According to the festival blurb, the movie is “a 2014 dark, nonfiction comedy film about a real-life, legendary but down-and-out tabloid television journalist who heads to Hawaii to film a marijuana travel series, only to become lost in a fog of drugs, sex and paranoia as he uncovers a secret government war to control the marijuana trade”.

That sounds as if the movie has a point to it, but I doubt that. I have seen only the trailer online but from earlier discussions with Darwen the whole point of the exercise was to not have a point. Well, I think that was the gist of it. When I inquired about a script for the judge’s role he told me not to bother about that … we would just see where it took us.

Hold that thought. None of us know where life will take us. In the mid 1970s, when I was news editor and later editor of the Sydney Daily Mirror, I was called on to nominate a candidate for a job as a correspondent in our New York bureau.

It was an unexpected call to fill one of the most prized positions available. On that day we had scooped the opposition with a great yarn that was the result of a young reporter’s skill, intuition, terrier-like tenacity and creativity; Wayne Darwen had stayed up all night and trawled the streets of Kings Cross to bring home the bacon.

It seemed to me that Darwen had, not for the first time, exhibited the attributes we wanted in the highly competitive Sydney afternoon tabloid wars and on that basis I offered him the job. It also helped that he could write.

It was proposed as a six-month posting. He took it and he took off, never to return. He worked in the bureau for a while, then joined the team of Aussies rewriting the American television story with A Current Affair, the program that became the powerhouse that helped generate the viewer attention that inspired the Fox network in the US.

The ACA team’s antics were amazing, preposterous, amusing, appalling, genius and sometimes — often, perhaps? — dubious. They were part of Rupert Murdoch’s early push into American TV and they adopted an “anything goes” culture that caused their immediate manager, Ian Rae, to tear out his remaining hair.

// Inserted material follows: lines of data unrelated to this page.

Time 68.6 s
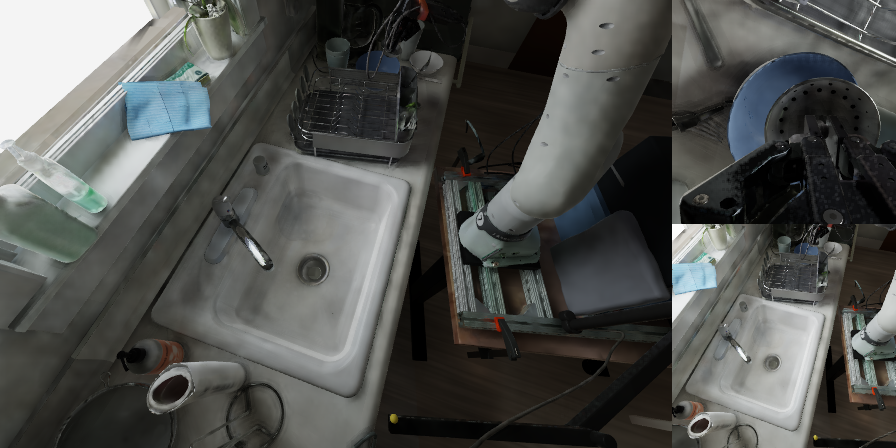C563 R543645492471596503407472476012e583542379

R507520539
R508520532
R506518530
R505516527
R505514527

But it was their devil-may-care, whatever-it-takes approach that got the stories that people watched.

ACA was headed by Peter Brennan, another former news editor of the Mirror who cut his teeth in TV on Ten’s Good Morning Australia and went on to make and lose various fortunes as owner or producer of TV reality and current affairs shows such as Hard Copy and Judge Judy.

ACA’s star reporter was Steve Dunleavy, the legendary Sydney reporter who, amazingly, has survived his hard-drinking, hard-living past to become a gentleman retiree on Florida’s beaches.

If you want the full story on this extraordinary group and their antics, ACA’s Burt Kearns (also a co-producer of High There) told it all in his highly readable book Tabloid Baby.

ACA was eventually killed off not because viewers got sick of it but because advertisers thought it too hot or too close to the bone to want to associate their products with it. Darwen became a freelance producer.

He also became known as the inspiration for Robert Downey Jr’s role in the movie Natural Born Killers. Steve Dunleavy may dispute this but either way, both were contenders for the Hunter S. Thompson crown of gonzo journalism.

From time to time Darwen made quiet trips to Australia and each time we would catch up for a yarn and a beer. We discussed making an outback discovery program but decided Australian audiences didn’t need another man in a wide hat chasing camels in the desert.

High There has been Darwen’s passion or plaything — you can never be quite sure — for several years and it is good to see his persistence and dedication to a seemingly absurd proposition pay off.

His movie was made on a shoestring and I haven’t seen it — it becomes available online on June 23 — so I don’t know if he found anyone to play his judge, or whether that character made it into the final cut.

But it serves to make the point that if we don’t know where life will take us, journalism is a good place to start.